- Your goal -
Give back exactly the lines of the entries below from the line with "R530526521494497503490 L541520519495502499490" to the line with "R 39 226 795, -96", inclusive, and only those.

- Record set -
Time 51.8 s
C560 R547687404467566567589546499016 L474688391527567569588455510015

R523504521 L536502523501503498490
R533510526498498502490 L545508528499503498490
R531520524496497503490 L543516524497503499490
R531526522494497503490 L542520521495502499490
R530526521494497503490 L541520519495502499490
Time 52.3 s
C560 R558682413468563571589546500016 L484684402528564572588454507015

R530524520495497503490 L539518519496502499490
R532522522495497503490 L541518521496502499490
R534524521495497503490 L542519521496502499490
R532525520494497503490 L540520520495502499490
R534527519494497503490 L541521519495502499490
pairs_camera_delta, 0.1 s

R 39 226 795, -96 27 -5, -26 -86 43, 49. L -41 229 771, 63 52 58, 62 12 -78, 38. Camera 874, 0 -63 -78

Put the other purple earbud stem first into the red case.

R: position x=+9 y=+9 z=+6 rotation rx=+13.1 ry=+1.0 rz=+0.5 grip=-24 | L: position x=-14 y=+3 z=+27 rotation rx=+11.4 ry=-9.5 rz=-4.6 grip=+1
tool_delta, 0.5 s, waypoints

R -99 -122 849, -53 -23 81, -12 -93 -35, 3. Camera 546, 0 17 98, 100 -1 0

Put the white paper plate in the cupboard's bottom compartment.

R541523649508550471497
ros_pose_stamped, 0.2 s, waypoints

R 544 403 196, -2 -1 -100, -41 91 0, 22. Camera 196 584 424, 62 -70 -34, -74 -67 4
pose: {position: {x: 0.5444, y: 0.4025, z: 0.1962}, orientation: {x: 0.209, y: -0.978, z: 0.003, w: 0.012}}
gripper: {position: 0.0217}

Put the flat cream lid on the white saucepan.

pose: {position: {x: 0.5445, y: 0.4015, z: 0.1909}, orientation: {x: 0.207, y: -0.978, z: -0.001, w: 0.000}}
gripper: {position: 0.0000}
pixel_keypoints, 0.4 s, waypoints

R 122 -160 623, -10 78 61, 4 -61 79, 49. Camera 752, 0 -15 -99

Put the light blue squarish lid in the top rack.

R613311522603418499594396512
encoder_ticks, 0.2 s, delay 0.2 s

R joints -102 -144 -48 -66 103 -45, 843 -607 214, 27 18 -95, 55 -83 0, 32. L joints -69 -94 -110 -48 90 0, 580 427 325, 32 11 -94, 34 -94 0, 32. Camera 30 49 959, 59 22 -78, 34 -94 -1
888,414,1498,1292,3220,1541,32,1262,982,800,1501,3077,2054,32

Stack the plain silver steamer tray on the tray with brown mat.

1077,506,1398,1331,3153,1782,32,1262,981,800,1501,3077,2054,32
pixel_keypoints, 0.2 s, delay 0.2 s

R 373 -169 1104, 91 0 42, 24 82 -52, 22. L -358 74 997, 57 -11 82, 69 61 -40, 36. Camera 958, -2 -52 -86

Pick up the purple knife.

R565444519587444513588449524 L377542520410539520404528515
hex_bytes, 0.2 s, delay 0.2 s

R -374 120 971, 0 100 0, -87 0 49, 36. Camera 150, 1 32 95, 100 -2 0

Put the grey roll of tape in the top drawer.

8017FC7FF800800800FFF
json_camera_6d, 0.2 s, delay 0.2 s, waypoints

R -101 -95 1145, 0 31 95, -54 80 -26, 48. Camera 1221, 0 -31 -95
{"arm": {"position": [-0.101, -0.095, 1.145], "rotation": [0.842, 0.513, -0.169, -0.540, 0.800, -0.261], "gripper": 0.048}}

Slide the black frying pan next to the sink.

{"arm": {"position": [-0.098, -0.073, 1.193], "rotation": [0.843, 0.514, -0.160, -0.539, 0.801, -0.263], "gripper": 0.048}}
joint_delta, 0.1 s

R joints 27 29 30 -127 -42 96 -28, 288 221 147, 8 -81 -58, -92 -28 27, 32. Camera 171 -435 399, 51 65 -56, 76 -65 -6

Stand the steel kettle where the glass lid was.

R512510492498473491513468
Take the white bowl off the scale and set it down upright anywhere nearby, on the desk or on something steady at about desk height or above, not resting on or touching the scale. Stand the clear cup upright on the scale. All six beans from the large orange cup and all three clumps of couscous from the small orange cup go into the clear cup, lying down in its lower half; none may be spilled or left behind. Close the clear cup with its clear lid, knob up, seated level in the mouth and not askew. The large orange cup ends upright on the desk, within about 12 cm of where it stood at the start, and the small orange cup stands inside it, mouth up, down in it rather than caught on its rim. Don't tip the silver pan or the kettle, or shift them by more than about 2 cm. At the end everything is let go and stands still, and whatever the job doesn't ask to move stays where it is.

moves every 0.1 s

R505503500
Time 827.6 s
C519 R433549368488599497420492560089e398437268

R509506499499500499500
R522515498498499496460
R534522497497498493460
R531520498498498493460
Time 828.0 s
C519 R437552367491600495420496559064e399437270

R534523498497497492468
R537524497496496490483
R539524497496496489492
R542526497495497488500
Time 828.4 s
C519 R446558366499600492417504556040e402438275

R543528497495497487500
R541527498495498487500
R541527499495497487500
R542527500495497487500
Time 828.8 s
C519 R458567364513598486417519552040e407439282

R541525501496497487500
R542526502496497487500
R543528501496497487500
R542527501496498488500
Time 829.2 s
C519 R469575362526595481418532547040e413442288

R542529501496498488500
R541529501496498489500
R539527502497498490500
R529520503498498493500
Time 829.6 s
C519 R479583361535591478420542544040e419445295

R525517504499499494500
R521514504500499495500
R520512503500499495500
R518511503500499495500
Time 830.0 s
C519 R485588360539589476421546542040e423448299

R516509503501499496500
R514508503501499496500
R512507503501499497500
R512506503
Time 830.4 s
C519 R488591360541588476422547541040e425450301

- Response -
R530526521494497503490 L541520519495502499490
Time 52.3 s
C560 R558682413468563571589546500016 L484684402528564572588454507015

R530524520495497503490 L539518519496502499490
R532522522495497503490 L541518521496502499490
R534524521495497503490 L542519521496502499490
R532525520494497503490 L540520520495502499490
R534527519494497503490 L541521519495502499490
pairs_camera_delta, 0.1 s

R 39 226 795, -96 27 -5, -26 -86 43, 49. L -41 229 771, 63 52 58, 62 12 -78, 38. Camera 874, 0 -63 -78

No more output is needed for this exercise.